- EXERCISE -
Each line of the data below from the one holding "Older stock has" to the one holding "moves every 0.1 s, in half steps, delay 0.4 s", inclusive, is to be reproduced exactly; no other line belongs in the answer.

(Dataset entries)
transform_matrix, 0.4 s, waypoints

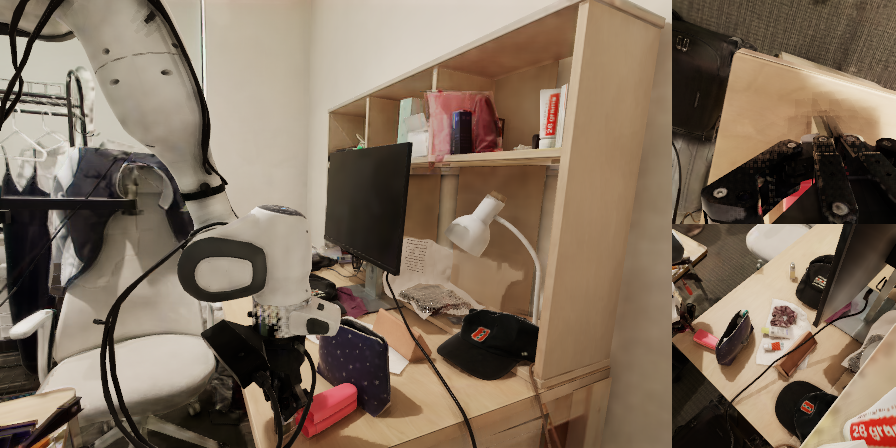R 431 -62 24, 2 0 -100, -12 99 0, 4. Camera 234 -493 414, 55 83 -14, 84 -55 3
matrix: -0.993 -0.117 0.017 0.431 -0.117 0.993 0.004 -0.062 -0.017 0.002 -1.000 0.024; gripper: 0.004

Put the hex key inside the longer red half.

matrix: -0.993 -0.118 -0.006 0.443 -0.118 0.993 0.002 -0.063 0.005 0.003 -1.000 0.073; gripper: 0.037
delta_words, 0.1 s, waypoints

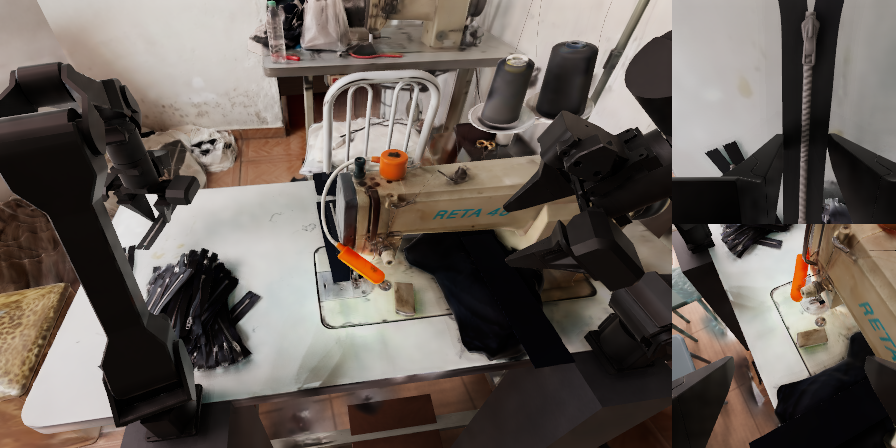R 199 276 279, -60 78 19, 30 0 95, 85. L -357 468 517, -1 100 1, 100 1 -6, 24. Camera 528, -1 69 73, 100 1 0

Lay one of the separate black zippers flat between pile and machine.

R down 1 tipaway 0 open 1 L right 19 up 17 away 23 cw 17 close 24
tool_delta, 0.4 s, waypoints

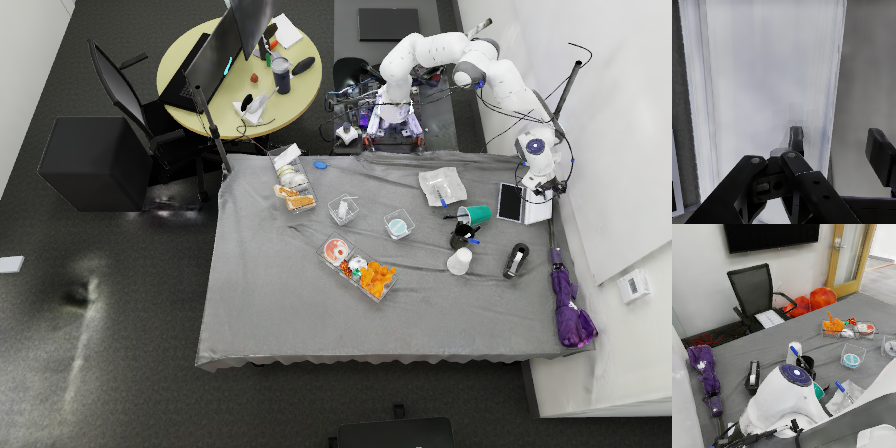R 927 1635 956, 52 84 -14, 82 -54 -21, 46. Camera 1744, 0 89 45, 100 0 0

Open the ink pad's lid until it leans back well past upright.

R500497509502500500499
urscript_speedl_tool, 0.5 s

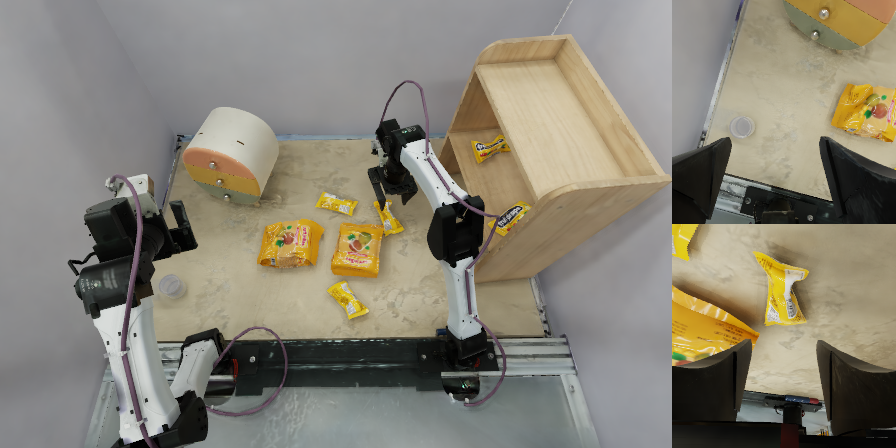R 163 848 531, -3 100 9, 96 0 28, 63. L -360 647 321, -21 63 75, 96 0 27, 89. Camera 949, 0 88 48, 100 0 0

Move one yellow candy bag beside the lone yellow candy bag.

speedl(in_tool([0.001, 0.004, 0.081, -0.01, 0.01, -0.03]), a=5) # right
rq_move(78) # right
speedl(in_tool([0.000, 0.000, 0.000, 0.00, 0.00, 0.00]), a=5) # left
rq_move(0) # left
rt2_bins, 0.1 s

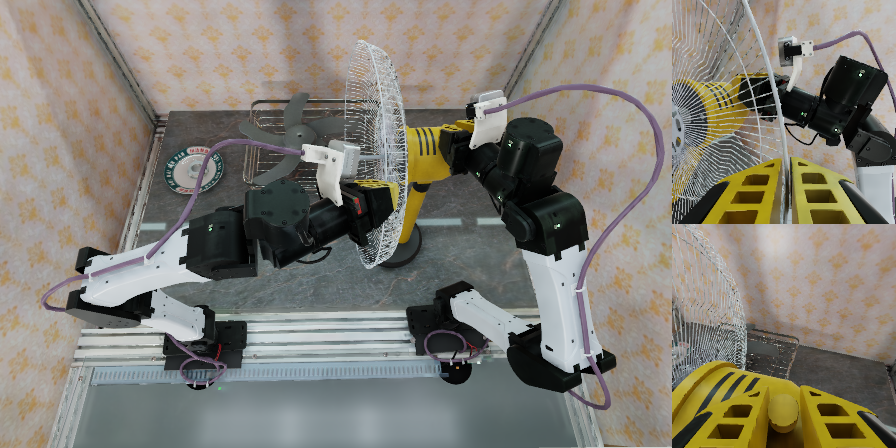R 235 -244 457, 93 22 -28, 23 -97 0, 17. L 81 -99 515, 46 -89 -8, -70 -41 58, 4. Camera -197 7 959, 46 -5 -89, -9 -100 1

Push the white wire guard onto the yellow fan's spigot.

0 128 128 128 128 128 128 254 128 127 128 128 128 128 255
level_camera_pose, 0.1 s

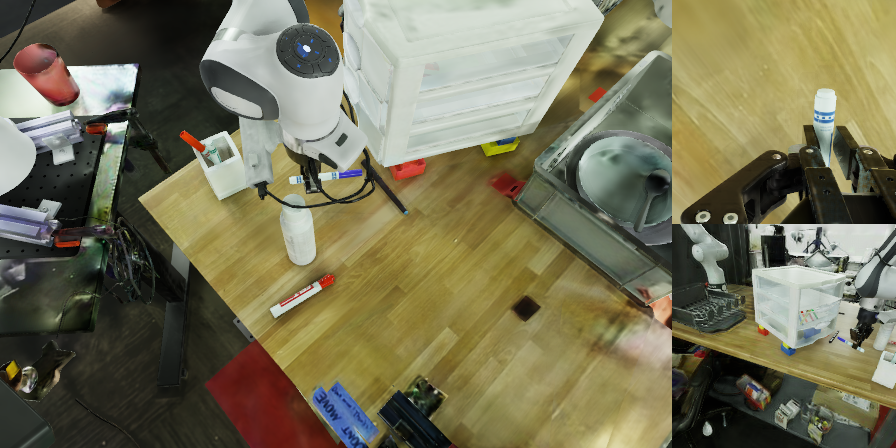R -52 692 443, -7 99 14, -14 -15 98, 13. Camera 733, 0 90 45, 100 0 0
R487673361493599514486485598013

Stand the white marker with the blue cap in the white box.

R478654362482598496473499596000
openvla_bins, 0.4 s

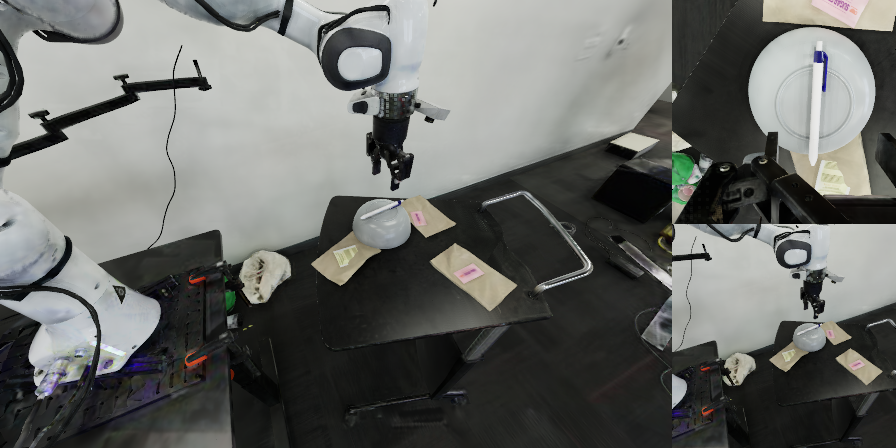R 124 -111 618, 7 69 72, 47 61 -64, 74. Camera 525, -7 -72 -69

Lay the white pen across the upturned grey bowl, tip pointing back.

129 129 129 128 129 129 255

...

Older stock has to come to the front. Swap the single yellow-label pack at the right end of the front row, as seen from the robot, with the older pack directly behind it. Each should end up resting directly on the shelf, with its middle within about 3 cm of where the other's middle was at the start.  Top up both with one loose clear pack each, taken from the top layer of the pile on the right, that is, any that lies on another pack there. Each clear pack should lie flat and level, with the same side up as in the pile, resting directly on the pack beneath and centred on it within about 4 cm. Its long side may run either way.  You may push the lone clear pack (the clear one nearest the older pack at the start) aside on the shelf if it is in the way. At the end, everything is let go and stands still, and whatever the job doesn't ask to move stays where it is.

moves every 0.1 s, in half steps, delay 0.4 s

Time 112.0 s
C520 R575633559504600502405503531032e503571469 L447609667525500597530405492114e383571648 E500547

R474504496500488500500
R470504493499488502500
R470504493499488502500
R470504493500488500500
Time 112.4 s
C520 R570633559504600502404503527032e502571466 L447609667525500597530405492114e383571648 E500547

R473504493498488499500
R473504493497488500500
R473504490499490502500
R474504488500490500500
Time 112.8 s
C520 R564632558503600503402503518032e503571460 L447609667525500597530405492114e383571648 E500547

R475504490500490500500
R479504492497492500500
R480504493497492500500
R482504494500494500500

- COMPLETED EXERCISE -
Older stock has to come to the front. Swap the single yellow-label pack at the right end of the front row, as seen from the robot, with the older pack directly behind it. Each should end up resting directly on the shelf, with its middle within about 3 cm of where the other's middle was at the start.  Top up both with one loose clear pack each, taken from the top layer of the pile on the right, that is, any that lies on another pack there. Each clear pack should lie flat and level, with the same side up as in the pile, resting directly on the pack beneath and centred on it within about 4 cm. Its long side may run either way.  You may push the lone clear pack (the clear one nearest the older pack at the start) aside on the shelf if it is in the way. At the end, everything is let go and stands still, and whatever the job doesn't ask to move stays where it is.

moves every 0.1 s, in half steps, delay 0.4 s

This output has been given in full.